VII. Analyst’s Conclusion: Key Questions for the Case
A central issue will be one of architectural mapping: Can the complaint demonstrate that the BlackBerry Enterprise Solution, a complex, multi-component system, embodies the specific client-server architecture of the patent? In particular, does it have a single "crypto server" component that "traps" I/O commands between a general-purpose application and a document management client, or does it achieve a similar result through a different, non-infringing design?

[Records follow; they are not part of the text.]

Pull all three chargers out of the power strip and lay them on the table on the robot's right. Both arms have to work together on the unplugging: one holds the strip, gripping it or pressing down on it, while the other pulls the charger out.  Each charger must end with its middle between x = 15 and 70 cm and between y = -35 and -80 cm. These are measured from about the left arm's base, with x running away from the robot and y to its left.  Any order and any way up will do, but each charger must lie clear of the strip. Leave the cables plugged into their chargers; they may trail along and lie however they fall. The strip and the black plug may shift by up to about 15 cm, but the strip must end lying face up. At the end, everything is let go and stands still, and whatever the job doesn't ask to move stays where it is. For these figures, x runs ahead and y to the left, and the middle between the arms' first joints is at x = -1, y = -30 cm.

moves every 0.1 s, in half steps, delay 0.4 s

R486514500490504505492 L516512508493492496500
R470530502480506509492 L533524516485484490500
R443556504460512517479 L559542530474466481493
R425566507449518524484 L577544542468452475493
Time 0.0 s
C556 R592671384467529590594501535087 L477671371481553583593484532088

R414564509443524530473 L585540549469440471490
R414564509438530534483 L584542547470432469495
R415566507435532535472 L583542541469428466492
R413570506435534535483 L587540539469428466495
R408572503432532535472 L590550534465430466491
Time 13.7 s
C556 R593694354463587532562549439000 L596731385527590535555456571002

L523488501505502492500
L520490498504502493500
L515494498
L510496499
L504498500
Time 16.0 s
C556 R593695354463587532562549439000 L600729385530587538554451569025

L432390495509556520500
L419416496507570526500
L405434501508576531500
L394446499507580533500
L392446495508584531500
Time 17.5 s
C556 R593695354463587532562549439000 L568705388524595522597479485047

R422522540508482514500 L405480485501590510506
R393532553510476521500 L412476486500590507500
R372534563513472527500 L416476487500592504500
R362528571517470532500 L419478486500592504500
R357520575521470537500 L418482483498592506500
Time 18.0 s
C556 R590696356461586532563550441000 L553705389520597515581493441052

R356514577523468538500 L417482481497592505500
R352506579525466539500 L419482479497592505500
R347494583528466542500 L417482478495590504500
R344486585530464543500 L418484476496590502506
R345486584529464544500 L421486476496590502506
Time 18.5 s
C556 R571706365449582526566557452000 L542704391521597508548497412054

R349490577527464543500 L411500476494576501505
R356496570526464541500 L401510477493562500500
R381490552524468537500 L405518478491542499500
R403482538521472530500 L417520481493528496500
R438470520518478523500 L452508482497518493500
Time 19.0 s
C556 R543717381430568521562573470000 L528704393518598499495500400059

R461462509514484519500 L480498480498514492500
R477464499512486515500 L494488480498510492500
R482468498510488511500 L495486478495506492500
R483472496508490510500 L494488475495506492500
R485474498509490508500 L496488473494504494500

The case may turn on claim construction: The scope of the claims will hinge on the court's interpretation of terms like "crypto server" and "trapping." A key question will be whether these terms are given a broad, functional meaning or are narrowed to the specific software interception model described and illustrated in the patent's preferred embodiments.
A key evidentiary question will be one of operational proof: Given the high-level nature of the infringement allegations, the case will depend on whether discovery uncovers technical evidence showing the accused BlackBerry software actually operates in the step-by-step manner required by the claims, especially the sequence of trapping a command, determining decryption status, and automatically passing control as recited in Claim 7.